Trish rushed into his room. "What, what's wrong?"
"Look at this," Alvin pointed at his computer screen.
She came over and quickly skimmed the article. "Oh." So much for Angela's decision not to tell her father. "Angela looks happy and very beautiful in the pictures."
"I'm not talking about the pictures, I'm talking about him. How can she be with Matthews? He's an idiot."

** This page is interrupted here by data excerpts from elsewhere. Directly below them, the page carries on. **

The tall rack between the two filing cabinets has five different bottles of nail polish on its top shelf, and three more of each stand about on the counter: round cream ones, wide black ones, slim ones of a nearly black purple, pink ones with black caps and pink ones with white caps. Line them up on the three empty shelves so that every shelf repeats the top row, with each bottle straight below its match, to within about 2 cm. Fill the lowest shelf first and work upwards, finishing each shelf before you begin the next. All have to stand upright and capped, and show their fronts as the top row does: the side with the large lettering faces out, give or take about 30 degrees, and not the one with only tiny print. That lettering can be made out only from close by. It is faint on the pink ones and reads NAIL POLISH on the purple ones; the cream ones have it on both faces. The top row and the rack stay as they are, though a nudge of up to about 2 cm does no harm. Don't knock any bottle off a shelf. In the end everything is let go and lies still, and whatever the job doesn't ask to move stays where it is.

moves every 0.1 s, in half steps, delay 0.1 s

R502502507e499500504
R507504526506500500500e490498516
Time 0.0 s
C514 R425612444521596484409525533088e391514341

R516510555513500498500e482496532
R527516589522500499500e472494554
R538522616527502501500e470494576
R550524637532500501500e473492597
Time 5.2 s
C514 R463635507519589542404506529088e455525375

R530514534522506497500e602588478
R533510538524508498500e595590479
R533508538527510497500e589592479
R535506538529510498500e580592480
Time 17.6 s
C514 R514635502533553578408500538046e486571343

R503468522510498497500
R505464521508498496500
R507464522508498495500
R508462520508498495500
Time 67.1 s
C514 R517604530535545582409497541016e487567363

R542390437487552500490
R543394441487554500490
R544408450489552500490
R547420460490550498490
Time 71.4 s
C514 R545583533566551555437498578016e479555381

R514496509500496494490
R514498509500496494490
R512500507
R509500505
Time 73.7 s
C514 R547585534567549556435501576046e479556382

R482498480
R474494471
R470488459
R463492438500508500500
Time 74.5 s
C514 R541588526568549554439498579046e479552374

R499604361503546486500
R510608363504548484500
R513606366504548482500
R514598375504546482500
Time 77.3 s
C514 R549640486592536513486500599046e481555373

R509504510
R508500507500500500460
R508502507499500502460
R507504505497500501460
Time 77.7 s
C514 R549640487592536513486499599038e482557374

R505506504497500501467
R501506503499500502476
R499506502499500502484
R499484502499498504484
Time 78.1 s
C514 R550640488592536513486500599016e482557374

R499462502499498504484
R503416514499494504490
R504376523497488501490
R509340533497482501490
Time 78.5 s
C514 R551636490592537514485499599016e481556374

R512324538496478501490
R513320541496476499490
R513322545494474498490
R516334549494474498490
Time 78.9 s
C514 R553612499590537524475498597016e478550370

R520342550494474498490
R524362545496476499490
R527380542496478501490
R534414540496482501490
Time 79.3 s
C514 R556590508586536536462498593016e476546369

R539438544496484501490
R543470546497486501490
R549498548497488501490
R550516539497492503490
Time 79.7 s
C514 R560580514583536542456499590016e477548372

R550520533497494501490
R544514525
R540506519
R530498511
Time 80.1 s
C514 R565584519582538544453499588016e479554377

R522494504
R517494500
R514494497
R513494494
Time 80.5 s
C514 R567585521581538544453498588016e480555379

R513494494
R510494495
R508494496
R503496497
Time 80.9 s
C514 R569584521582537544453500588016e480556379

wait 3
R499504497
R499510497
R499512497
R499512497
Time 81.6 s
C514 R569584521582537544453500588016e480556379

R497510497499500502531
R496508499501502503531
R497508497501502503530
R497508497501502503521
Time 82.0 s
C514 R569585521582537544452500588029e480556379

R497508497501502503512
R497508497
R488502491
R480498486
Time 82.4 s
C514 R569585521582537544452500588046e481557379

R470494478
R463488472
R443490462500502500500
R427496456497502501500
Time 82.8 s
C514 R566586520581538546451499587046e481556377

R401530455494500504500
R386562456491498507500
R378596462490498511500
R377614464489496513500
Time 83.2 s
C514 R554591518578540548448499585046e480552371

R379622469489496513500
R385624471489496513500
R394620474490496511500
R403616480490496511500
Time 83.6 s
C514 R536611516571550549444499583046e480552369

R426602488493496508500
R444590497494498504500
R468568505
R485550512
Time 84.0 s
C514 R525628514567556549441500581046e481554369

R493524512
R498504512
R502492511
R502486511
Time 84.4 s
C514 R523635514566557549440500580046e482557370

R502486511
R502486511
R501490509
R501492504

"Did you read the article? Because he sounds wonderful."
"Not him. You didn't see him back then."
"Maybe he's changed. People do that, you know? They grow up, they mature." Her brother's gaze remained fixed on the screen. "Can we talk later? I have to leave for work in ten minutes."
"Fine," he grumbled.
"One thing," Trish said before leaving the room, "do not call Angela and yell at her about this."
"What?"
"You really think she's looking for your approval?"
"She must know I wouldn't approve or she would've told me."
"You hardly talk to her anymore as it is. Why would she call you only to deal with aggravating questions about her love life."
Alvin grimaced. "Don't use the words love life when talking about my daughter."
"Do not call Angela at all today. I mean it."
"All right, I won't."
"You swear?"
"I swear."
"On our parents' graves?"
"Patricia, is that necessary?" She glared at him. "Fine, I swear on their graves I will not call Angela today and tell her to get her head examined."
"Don't think I won't call her to check."